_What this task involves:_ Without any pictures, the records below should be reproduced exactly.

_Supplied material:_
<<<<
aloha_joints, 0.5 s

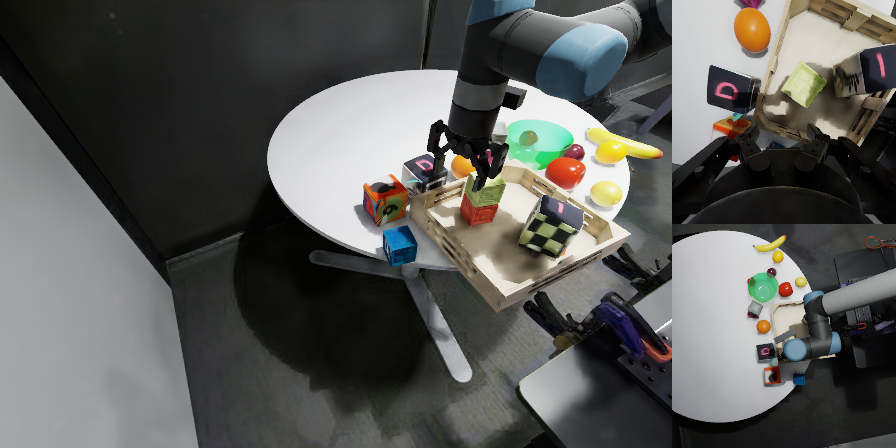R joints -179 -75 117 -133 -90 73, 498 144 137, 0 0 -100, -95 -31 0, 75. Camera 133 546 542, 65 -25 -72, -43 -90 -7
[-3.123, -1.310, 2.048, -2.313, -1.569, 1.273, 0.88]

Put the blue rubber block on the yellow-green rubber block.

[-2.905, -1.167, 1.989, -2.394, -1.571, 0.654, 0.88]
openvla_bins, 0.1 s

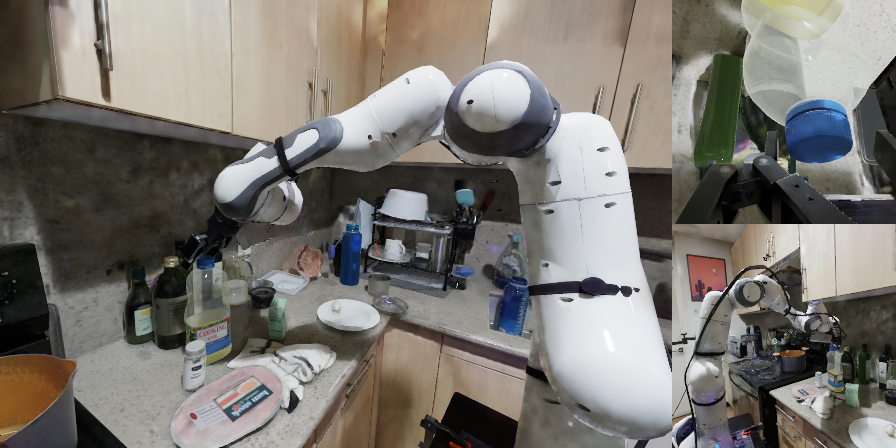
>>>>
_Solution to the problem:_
aloha_joints, 0.5 s

R joints -179 -75 117 -133 -90 73, 498 144 137, 0 0 -100, -95 -31 0, 75. Camera 133 546 542, 65 -25 -72, -43 -90 -7
[-3.123, -1.310, 2.048, -2.313, -1.569, 1.273, 0.88]

Put the blue rubber block on the yellow-green rubber block.

[-2.905, -1.167, 1.989, -2.394, -1.571, 0.654, 0.88]
openvla_bins, 0.1 s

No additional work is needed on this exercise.